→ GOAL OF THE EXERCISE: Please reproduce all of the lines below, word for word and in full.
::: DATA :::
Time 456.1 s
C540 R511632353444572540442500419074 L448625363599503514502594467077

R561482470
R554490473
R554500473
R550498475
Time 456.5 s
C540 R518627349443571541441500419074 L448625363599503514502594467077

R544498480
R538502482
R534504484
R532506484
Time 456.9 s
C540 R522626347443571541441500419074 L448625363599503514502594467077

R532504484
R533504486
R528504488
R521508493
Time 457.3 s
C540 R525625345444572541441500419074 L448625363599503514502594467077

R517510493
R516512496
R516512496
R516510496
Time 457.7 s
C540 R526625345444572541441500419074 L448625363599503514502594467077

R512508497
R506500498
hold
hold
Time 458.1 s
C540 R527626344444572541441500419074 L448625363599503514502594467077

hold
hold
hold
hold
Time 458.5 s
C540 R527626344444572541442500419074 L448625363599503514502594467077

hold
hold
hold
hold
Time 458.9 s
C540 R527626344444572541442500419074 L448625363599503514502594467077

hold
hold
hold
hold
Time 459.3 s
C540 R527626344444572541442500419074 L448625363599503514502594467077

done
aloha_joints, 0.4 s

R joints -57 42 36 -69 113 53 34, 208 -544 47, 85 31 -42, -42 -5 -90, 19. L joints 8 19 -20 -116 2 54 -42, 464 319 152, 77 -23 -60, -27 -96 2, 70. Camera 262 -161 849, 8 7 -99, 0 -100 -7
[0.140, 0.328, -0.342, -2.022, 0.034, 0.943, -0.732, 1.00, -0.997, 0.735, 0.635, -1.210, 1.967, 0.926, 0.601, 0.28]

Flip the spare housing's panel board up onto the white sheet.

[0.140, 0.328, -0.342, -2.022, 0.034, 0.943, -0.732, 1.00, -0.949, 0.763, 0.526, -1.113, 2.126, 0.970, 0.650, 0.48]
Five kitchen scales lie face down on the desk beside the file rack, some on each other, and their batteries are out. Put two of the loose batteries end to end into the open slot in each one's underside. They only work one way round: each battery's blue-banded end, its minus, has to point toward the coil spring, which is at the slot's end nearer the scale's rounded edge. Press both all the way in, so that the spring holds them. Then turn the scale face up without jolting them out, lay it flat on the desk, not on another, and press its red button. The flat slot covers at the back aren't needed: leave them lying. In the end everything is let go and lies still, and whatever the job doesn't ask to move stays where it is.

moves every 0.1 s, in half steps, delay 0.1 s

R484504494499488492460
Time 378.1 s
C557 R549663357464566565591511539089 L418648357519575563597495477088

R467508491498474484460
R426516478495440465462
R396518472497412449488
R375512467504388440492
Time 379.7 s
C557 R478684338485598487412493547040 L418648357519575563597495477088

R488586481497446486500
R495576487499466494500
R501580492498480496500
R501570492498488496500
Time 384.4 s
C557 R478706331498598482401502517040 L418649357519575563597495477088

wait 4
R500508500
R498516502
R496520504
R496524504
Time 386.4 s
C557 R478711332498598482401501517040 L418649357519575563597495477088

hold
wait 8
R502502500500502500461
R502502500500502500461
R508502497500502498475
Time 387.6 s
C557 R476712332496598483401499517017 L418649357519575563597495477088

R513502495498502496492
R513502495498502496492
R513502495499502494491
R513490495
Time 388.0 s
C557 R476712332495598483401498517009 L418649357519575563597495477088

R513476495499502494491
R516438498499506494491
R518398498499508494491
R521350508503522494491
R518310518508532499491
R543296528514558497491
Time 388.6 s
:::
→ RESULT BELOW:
Time 456.1 s
C540 R511632353444572540442500419074 L448625363599503514502594467077

R561482470
R554490473
R554500473
R550498475
Time 456.5 s
C540 R518627349443571541441500419074 L448625363599503514502594467077

R544498480
R538502482
R534504484
R532506484
Time 456.9 s
C540 R522626347443571541441500419074 L448625363599503514502594467077

R532504484
R533504486
R528504488
R521508493
Time 457.3 s
C540 R525625345444572541441500419074 L448625363599503514502594467077

R517510493
R516512496
R516512496
R516510496
Time 457.7 s
C540 R526625345444572541441500419074 L448625363599503514502594467077

R512508497
R506500498
hold
hold
Time 458.1 s
C540 R527626344444572541441500419074 L448625363599503514502594467077

hold
hold
hold
hold
Time 458.5 s
C540 R527626344444572541442500419074 L448625363599503514502594467077

hold
hold
hold
hold
Time 458.9 s
C540 R527626344444572541442500419074 L448625363599503514502594467077

hold
hold
hold
hold
Time 459.3 s
C540 R527626344444572541442500419074 L448625363599503514502594467077

done
aloha_joints, 0.4 s

R joints -57 42 36 -69 113 53 34, 208 -544 47, 85 31 -42, -42 -5 -90, 19. L joints 8 19 -20 -116 2 54 -42, 464 319 152, 77 -23 -60, -27 -96 2, 70. Camera 262 -161 849, 8 7 -99, 0 -100 -7
[0.140, 0.328, -0.342, -2.022, 0.034, 0.943, -0.732, 1.00, -0.997, 0.735, 0.635, -1.210, 1.967, 0.926, 0.601, 0.28]

Flip the spare housing's panel board up onto the white sheet.

[0.140, 0.328, -0.342, -2.022, 0.034, 0.943, -0.732, 1.00, -0.949, 0.763, 0.526, -1.113, 2.126, 0.970, 0.650, 0.48]
Five kitchen scales lie face down on the desk beside the file rack, some on each other, and their batteries are out. Put two of the loose batteries end to end into the open slot in each one's underside. They only work one way round: each battery's blue-banded end, its minus, has to point toward the coil spring, which is at the slot's end nearer the scale's rounded edge. Press both all the way in, so that the spring holds them. Then turn the scale face up without jolting them out, lay it flat on the desk, not on another, and press its red button. The flat slot covers at the back aren't needed: leave them lying. In the end everything is let go and lies still, and whatever the job doesn't ask to move stays where it is.

moves every 0.1 s, in half steps, delay 0.1 s

R484504494499488492460
Time 378.1 s
C557 R549663357464566565591511539089 L418648357519575563597495477088

R467508491498474484460
R426516478495440465462
R396518472497412449488
R375512467504388440492
Time 379.7 s
C557 R478684338485598487412493547040 L418648357519575563597495477088

R488586481497446486500
R495576487499466494500
R501580492498480496500
R501570492498488496500
Time 384.4 s
C557 R478706331498598482401502517040 L418649357519575563597495477088

wait 4
R500508500
R498516502
R496520504
R496524504
Time 386.4 s
C557 R478711332498598482401501517040 L418649357519575563597495477088

hold
wait 8
R502502500500502500461
R502502500500502500461
R508502497500502498475
Time 387.6 s
C557 R476712332496598483401499517017 L418649357519575563597495477088

R513502495498502496492
R513502495498502496492
R513502495499502494491
R513490495
Time 388.0 s
C557 R476712332495598483401498517009 L418649357519575563597495477088

R513476495499502494491
R516438498499506494491
R518398498499508494491
R521350508503522494491
R518310518508532499491
R543296528514558497491
Time 388.6 s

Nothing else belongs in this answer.